Joint contact forces, particularly at the knee joint, are considered important biomechanical indicators in the study of musculoskeletal injuries, joint loading analysis, and prosthesis design. The earliest studies on direct measurement of internal joint forces date back to the 1960s, when Rydell successfully measured hip joint contact force for the first time using implanted sensors (4). Subsequently, the development of musculoskeletal models enabled non-invasive estimation of joint forces. Nevertheless, several studies have reported discrepancies between forces predicted by musculoskeletal models and actual values measured using instrumented implants (5–7). Hernández et al. (2020), in a study comparing direct measurements of isometric shoulder forces with musculoskeletal modeling results, also demonstrated significant differences between model-based estimations and direct measurements (8).

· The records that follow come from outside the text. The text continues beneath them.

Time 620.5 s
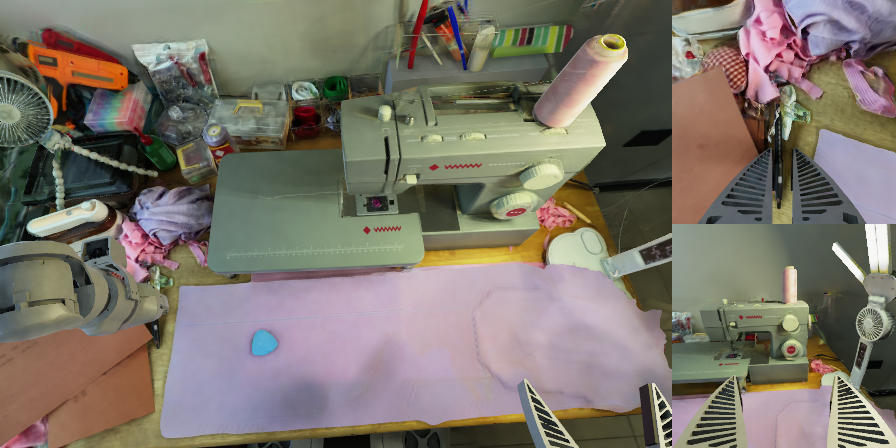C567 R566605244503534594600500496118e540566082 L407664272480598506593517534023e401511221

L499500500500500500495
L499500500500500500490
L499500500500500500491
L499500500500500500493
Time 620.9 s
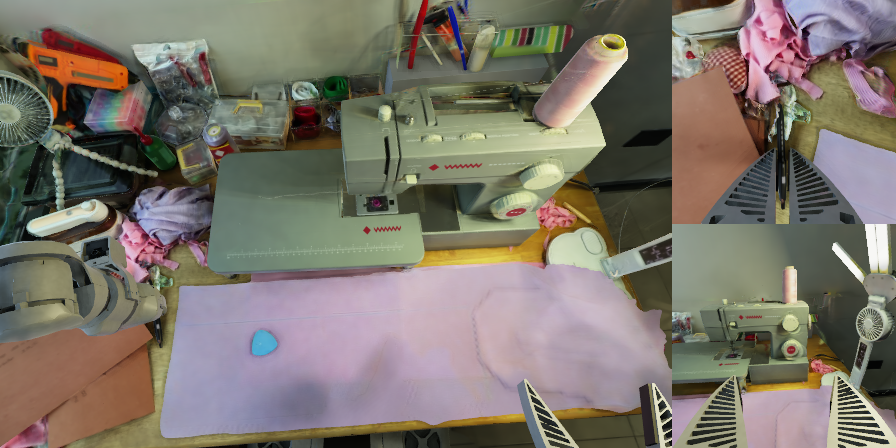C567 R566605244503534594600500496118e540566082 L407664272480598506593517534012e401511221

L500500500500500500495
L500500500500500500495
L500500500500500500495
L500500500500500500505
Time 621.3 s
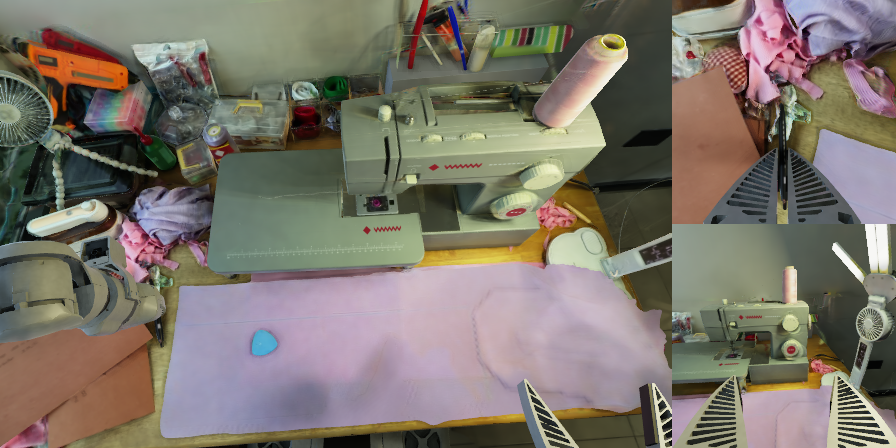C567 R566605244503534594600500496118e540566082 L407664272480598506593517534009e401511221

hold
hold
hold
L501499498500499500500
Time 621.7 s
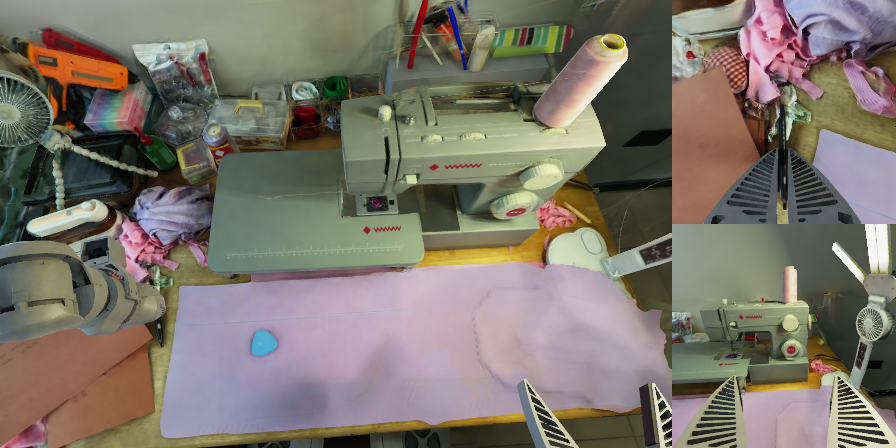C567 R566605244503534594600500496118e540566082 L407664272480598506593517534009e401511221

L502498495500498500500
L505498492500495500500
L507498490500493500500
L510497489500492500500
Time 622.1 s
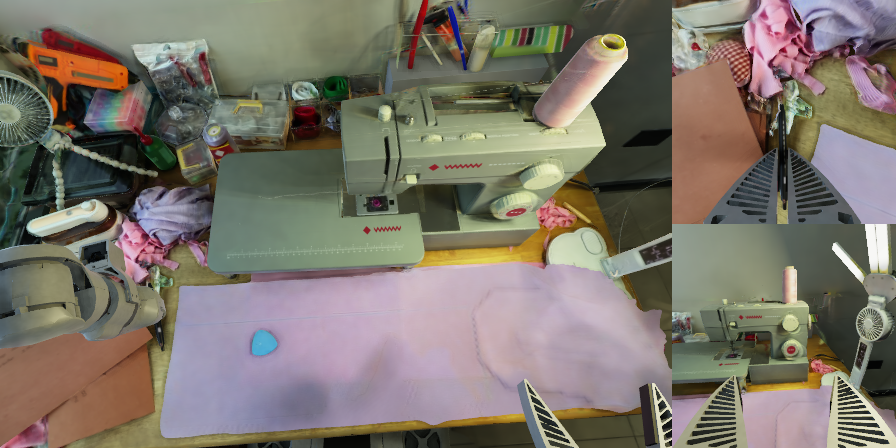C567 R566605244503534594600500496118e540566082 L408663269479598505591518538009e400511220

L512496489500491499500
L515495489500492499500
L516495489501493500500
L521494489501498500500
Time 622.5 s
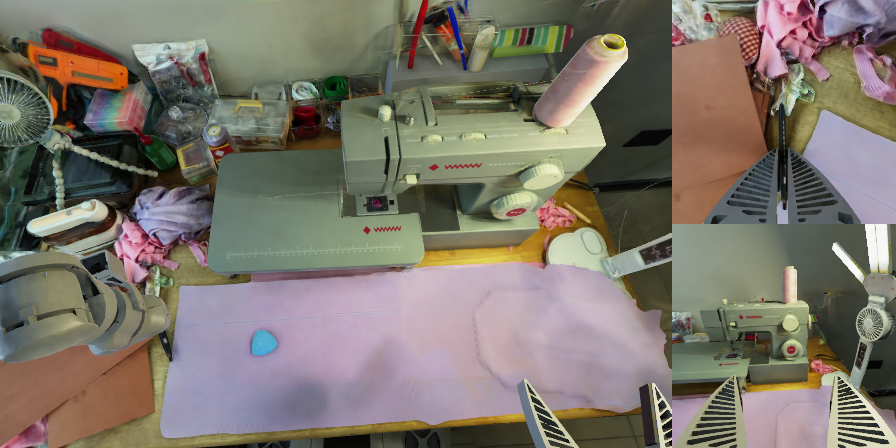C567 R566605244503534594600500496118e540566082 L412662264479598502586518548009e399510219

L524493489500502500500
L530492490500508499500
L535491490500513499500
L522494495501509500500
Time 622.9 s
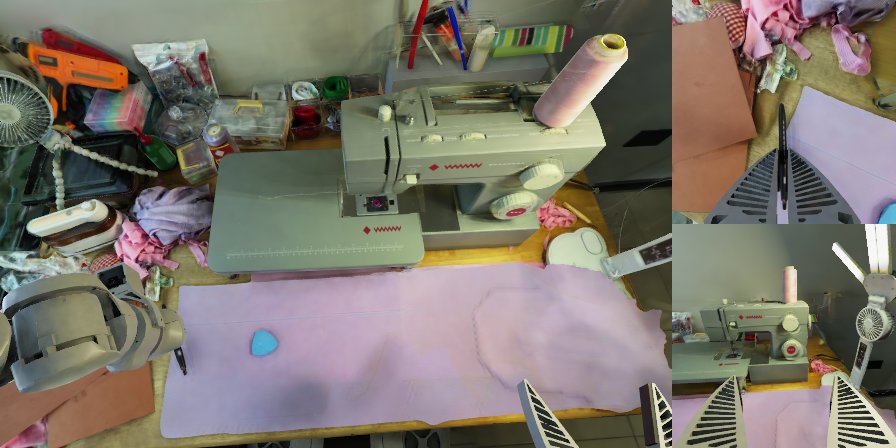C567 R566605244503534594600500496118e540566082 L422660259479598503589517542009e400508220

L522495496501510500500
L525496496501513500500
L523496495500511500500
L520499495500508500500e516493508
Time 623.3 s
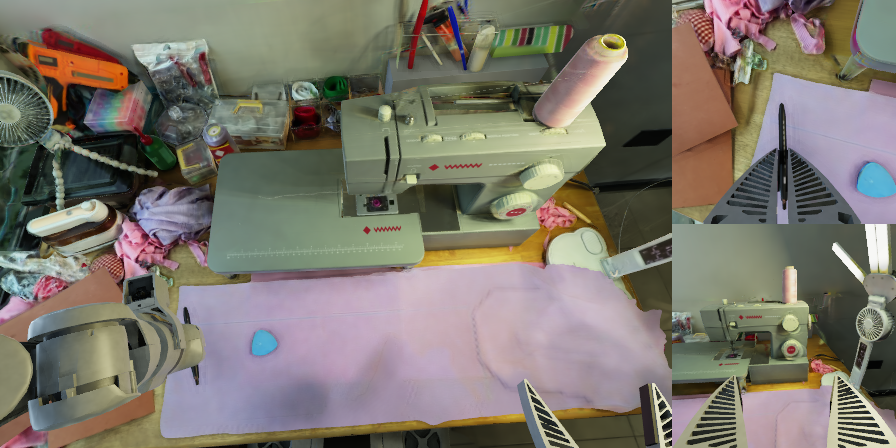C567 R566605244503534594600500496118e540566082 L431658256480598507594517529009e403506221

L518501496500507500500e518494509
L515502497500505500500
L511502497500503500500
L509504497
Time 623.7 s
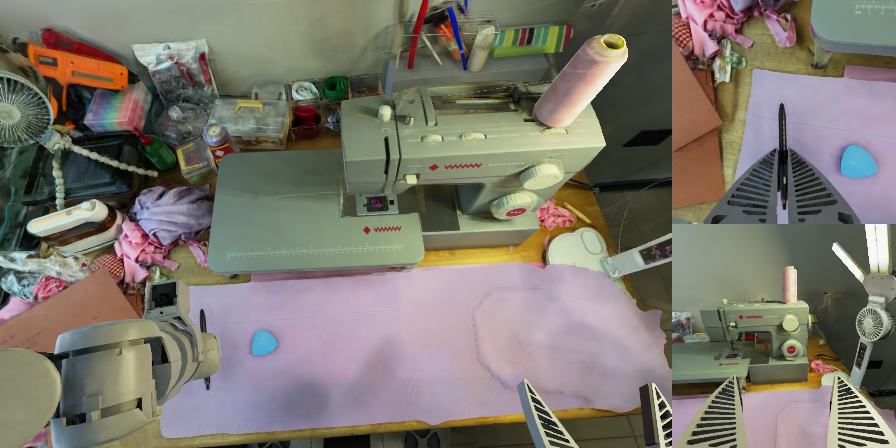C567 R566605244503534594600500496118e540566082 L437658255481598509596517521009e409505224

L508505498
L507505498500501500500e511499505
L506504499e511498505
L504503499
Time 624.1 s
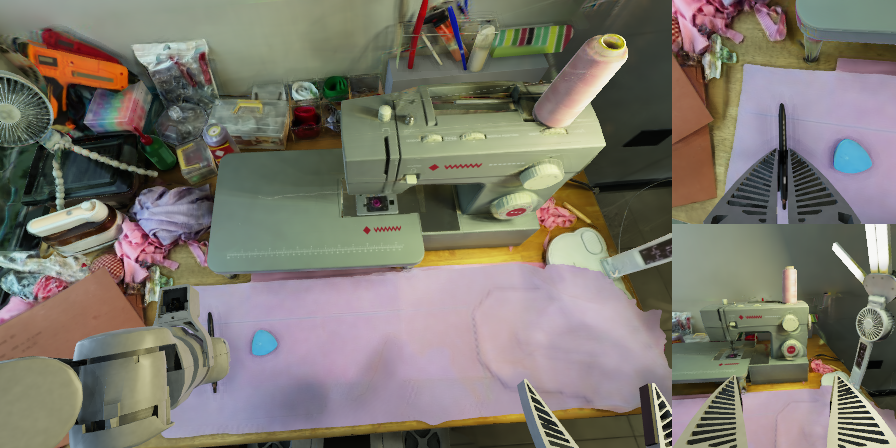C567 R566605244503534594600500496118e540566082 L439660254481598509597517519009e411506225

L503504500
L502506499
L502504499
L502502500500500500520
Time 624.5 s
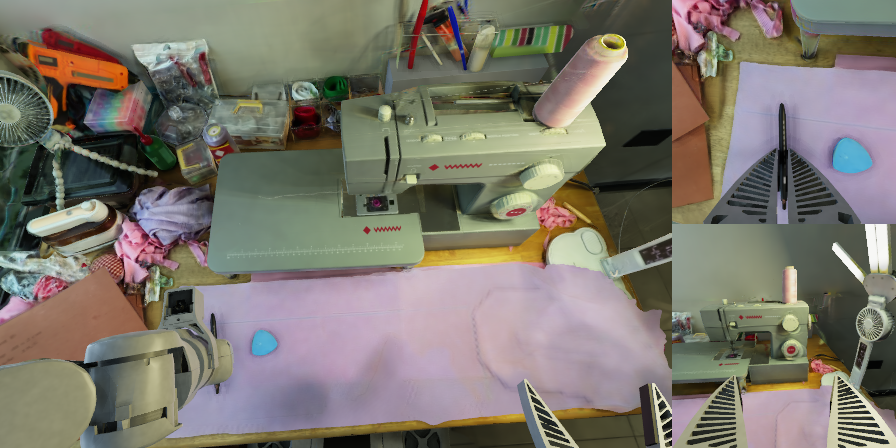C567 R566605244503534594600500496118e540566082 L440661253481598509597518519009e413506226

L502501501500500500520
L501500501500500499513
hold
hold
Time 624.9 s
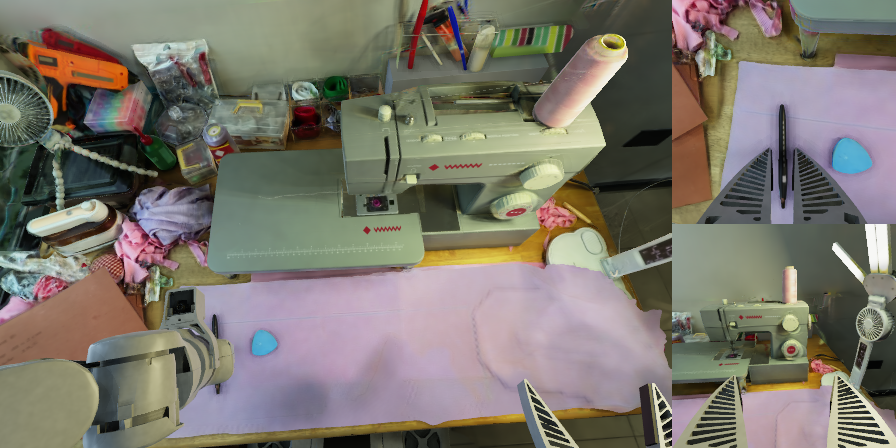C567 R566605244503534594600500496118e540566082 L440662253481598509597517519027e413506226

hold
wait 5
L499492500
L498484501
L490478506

In recent years, validation of musculoskeletal models using in vivo data has received considerable attention, as insufficient validation may lead to inaccurate estimations and misleading biomechanical interpretations (7). In this context, the Knee-CAMS project, developed through collaboration between ETH Zurich and Universitätsmedizin Berlin, represents one of the most comprehensive datasets available for knee joint contact force measurements (9). This dataset includes simultaneous recordings of kinematic data, kinetic data, and actual knee joint forces obtained using instrumented implants, and has been widely used as a reliable reference for evaluating the accuracy of musculoskeletal models (9). Despite the importance of this dataset, only a limited number of studies have directly compared the accuracy of different OpenSim models using real intra-articular measurements.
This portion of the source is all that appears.